Front page | perl.perl5.porters |
Postings from April 2012
Re: unicode question
From: Brian Fraser
April 25, 2012 20:51
Re: unicode question
Message ID: CA+nL+nYo1zo8vHVOj0YSw8ygquCmE7rih67UHxK9jBO2zOo2nw@mail.gmail.com
On Wed, Apr 25, 2012 at 10:12 PM, Linda W <firstname.lastname@example.org> wrote:
> I read this in my 5.14 documentation (in man page, for perlunicode, my
> p#\) added).
> 1) "use encoding" needed to upgrade non-Latin-1 byte strings
> By default, there is a fundamental asymmetry in Perl's Unicode
> model: implicit upgrading from byte strings to Unicode strings
> assumes that they were encoded in ISO 8859-1 (Latin-1), but Unicode
> strings are downgraded with UTF-8 encoding. This happens because
> the first 256 codepoints in Unicode happens to agree with Latin-1
Side comment, but eep, are the docs still suggesting that people do 'use
encoding'? I don't think they should.
> 1.1) See "Byte and Character Semantics" for more details.
> 2) Byte and Character Semantics
> Beginning with version 5.6, Perl uses logically-wide characters to
> represent strings internally.
> 3) Starting in Perl 5.14, Perl-level operations work with characters
> rather than bytes within the scope of a "use feature
> (or equivalently "use 5.012" or higher). (This is not true if bytes
> have been explicitly requested by "use bytes", nor necessarily true
> interactions with the platform's operating system.)
> Ok. If I understand the above correctly, then starting in 5.14 -- but
> triggered by 5.012? 5.14.0 (or 5.014?)... and NOT in 5.12, (?!?! what
> happens there, if not the same, why is the trigger 5.12?)
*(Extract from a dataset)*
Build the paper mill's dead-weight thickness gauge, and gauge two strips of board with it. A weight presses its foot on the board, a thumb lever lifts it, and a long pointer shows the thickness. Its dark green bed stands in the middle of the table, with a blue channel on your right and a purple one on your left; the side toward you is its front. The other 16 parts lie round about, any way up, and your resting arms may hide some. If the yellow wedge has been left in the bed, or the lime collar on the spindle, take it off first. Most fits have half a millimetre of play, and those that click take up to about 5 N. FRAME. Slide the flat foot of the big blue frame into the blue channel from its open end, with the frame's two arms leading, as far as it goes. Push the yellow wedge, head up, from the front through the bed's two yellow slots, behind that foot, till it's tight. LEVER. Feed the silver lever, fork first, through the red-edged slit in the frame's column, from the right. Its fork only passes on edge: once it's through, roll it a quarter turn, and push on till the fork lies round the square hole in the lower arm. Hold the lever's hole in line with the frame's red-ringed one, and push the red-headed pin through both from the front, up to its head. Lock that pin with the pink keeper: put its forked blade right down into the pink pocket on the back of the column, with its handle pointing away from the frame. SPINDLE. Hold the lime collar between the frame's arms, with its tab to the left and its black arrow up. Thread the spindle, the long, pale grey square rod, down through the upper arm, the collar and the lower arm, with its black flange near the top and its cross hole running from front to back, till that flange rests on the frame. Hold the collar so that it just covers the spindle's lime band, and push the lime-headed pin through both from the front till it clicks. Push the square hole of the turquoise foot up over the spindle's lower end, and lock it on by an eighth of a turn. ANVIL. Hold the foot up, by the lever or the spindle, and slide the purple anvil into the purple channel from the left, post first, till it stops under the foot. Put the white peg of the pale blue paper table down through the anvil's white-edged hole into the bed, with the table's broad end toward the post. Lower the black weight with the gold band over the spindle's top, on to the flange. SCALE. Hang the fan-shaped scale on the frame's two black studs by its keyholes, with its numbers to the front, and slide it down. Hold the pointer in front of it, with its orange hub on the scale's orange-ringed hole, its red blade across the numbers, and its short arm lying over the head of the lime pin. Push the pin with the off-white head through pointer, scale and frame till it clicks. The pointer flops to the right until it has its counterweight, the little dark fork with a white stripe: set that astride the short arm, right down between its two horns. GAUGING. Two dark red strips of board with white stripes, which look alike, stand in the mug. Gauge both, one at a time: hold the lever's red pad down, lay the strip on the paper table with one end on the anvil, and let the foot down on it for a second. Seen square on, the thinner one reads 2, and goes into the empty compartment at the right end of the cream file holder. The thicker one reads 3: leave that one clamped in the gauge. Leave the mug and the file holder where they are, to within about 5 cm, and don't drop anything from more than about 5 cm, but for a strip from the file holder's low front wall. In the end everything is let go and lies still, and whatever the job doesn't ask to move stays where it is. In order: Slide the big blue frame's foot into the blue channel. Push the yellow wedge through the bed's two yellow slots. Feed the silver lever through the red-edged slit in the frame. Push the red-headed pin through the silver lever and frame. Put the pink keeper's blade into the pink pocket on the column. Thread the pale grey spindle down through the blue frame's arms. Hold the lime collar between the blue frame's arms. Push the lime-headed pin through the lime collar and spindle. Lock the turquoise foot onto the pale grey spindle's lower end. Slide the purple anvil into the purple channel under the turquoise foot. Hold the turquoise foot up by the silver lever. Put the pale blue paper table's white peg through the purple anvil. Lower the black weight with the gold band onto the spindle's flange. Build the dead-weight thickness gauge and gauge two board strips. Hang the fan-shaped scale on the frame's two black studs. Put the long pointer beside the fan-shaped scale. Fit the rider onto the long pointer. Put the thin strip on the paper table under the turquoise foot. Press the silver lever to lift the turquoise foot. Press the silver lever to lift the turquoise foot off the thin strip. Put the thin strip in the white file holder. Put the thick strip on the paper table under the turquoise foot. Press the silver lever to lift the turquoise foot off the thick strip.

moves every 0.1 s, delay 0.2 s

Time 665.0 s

unicode_strings did not apply to all operations in 5.12. If I recall
correctly only the regex engine was effected in 5.12? Anyway, use 5.012;
(or use v5.12;) or later (use 5.014; use 5.016: yadda) will implicitly
enable unicode_strings, as if you had explicitly done 'use feature
':5.12';', or 'use feature qw( say switch state unicode_strings );'
> Then the statement in paragraph 1 about perl having fundamental assymetric
> problems, no longer applies?
In 5.14+ under unicode_strings, that's mostly right. It's all mostly
treated as UTF-8, syscalls aside. See "The Unicode Bug" and "When Unicode
Does not Happen"
> I.e. If I'm on a UTF-8 system, and my env is set for UTF-8:
> > locale
> The the default will NOW be UTF-8??? (and is wasn't before?!?!?!
Nope. locales have nothing to do with it. Your locales will only come into
effect if you do 'use locale', or slightly more sanely in 5.16 if you do
'use locale ":not_characters"'. Moreso, after you set all those vars, what
did you the expect to be affected? The regex engine? Operations on strings?
IO? How @ARGV is decoded? How the source code is parsed? All/some?
> IF perl properly pays attention to the environment, as I thought it was
> documented to do in 5.8, great.
I have never really used 5.8, but it was my impression that the Unicode
model in 5.8.0 was different from the model of later versions. So when
someone tells you something about 5.8, you ask what sub-version, and by
which vendor : D
> If not... er..*OUCH* (that hurts) -- I've though perl was fully unicode
> in a UTF-8 env since 5.8... when I was told it was... (me<-gullible).
> So was a I idiot for drinking the koolaid instead of the fine print (a bit
> dry to quench thirst)? Is it fixed now?
We are all idiots drinking the koolaid when it comes to Unicode. In that
regard, http://stackoverflow.com/a/6163129 as well as the perlunicook
manpage (new in 5.16!) are _very_ nice resources.